Saturday, January 10, 2009

What I've Heard about Love (this week)

The other day I overheard a conversation at the jr. high that went something like this:

Girl 1: I am totally not friends with Megan anymore.

Girls 2, 3 and 4 in unison: WHY??

Girl 1: She is totally going out with Matt

Girls 2: That is so selfish!

Girl 1: No it's not! I totally liked him 1st and she knew it.

Girl 3: That is so selfish of you, she's just in love

Girls 2 and 4 in unison: yeah, she's just in love

Girl 3 (dreamily): I know. I was in love once... with Travis.

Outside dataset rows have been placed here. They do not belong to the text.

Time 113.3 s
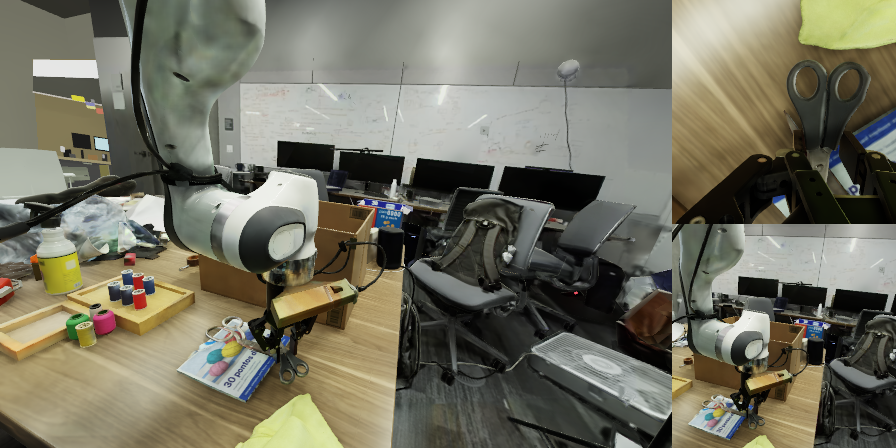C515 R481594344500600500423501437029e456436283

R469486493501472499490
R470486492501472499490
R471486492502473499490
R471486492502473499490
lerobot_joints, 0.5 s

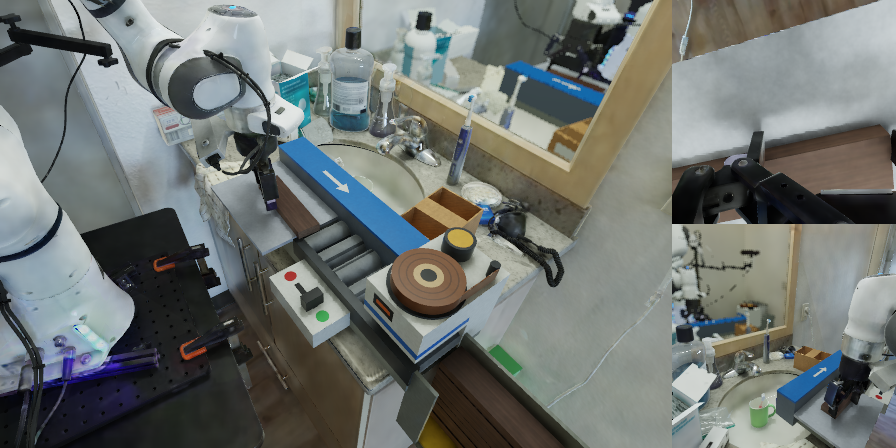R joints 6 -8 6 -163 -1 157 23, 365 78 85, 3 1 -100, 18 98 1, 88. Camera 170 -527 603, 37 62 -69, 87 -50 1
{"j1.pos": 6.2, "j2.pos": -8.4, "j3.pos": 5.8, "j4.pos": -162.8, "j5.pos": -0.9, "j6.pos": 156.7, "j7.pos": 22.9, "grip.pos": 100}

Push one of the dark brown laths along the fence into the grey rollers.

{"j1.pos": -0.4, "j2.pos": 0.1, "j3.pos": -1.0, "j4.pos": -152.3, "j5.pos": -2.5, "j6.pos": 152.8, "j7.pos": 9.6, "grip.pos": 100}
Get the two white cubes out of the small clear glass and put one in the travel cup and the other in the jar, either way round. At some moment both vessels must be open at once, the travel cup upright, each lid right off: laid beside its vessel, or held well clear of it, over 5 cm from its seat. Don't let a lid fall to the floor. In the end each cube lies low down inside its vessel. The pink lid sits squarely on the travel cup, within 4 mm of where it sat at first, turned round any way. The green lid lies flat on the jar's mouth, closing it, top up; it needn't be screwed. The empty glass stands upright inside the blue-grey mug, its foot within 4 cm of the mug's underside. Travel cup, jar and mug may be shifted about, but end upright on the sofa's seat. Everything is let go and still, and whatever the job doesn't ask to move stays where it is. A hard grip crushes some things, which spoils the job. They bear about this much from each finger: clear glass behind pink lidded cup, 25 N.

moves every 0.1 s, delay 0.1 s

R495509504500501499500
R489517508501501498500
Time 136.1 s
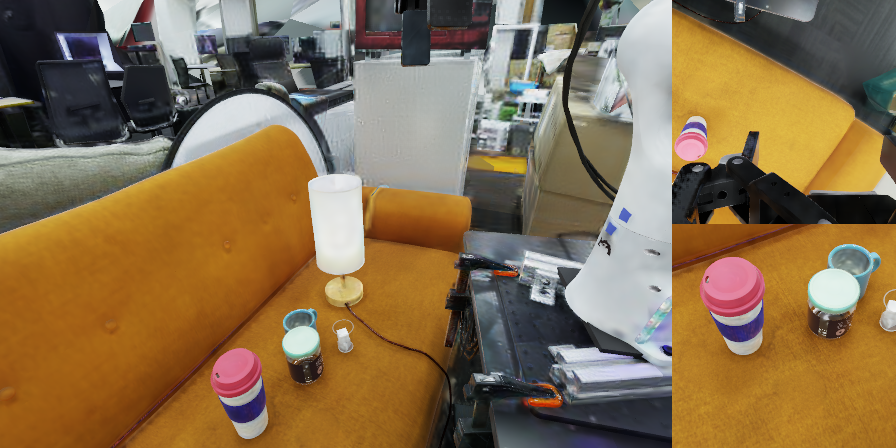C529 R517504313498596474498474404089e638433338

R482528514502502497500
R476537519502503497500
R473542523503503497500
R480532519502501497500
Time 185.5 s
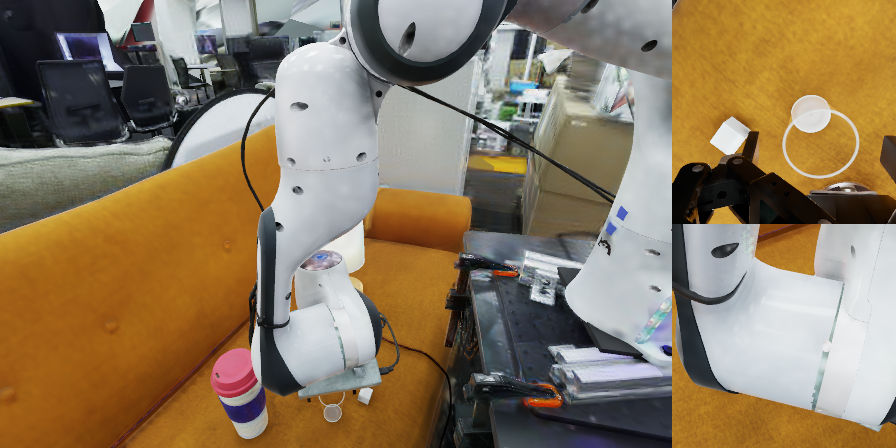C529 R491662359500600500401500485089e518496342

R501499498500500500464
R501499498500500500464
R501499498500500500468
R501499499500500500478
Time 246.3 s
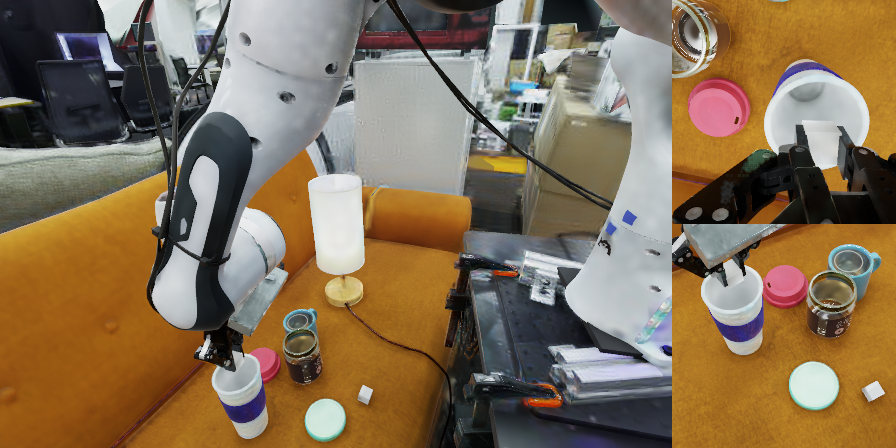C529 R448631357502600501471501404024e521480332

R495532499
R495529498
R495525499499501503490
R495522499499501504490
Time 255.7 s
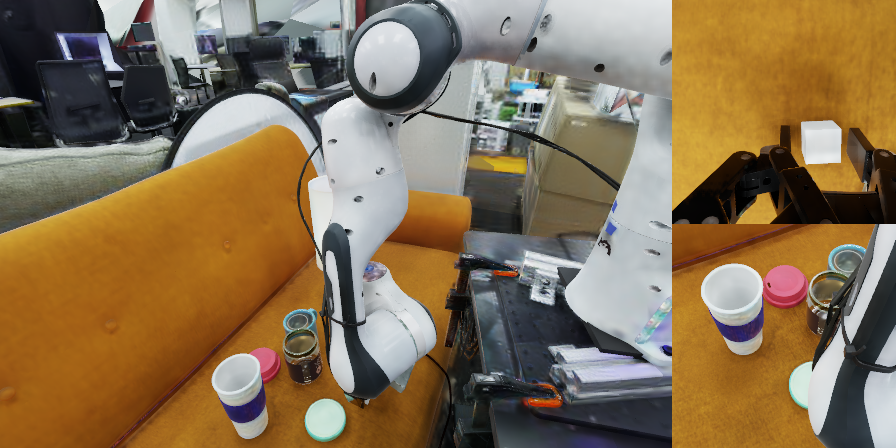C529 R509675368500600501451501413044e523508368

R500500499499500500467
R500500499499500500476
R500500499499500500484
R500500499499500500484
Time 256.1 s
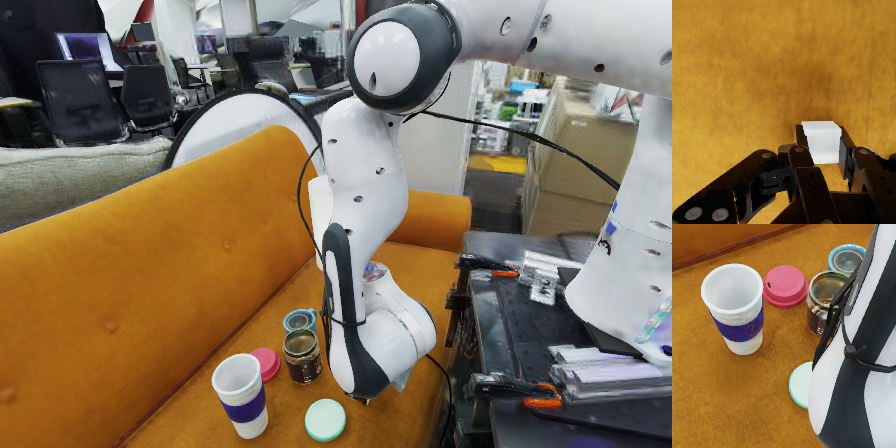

Yeah... they're in 8th grade.

Also on the subject of love, I've been reading this fantastic book by Elizabeth Gilbert called Eat, Pray, Love. I just started it, but it's very clever and, honestly, pretty inspiring. It's funny how the book you need always seems to find you. Anyway, I pretty much laughed my face off at her analogy of love being like a drug. Here it is:

"Addiction is the hallmark of every infatuation-based love story. It all begins when the object of your adoration bestows upon you a heady, hallucogenic dose of something you never even dared to admit that you wanted- an emotional speedball, perhaps, of thunderous love and roiling excitement. Soon you start craving that intense attention, with the hungry obsession of any junkie. When the drug is witheld, you promptly turn sick, crazy and depleted (not to mention resentful of the dealer who encouraged this addiction in the first place but who now refuses to pony up the good stuff anymore- despite the fact that you KNOW he has it hidden somewhere... because he USED TO GIVE IT TO YOU FOR FREE). Next stage finds you skinny and shaking in a corner, certain only that you would sell your soul or rob your neighbors just to have that thing even one more time. Meanwhile, the object of your adoration has now become repulsed by you. He looks at you like you're someone he's never met before, much less someone he once loved with high passion. The irony is, you can hardly blame him. I mean, check yourself out. You're a pathetic mess, unrecognizable even to your own eyes. So that's it. You have now reached infatuation's final desitnation- the complete devaluation of self."

That sounds familiar, a little bit... Love is a dangerous thing. Or, maybe it's actually not. It's all the junk on the way to love, and all the tricky feelings that seem like love, that are dangerous things.

2 comments:

Amy said...

Ha!
Middle school...
Good times, good times...

Young girls are hilarious.

Katie E. said...

I LOVE that description of love, and it applies so perfectly to both of our recent major experiences with love. Oh does it work. Brandy Alexander!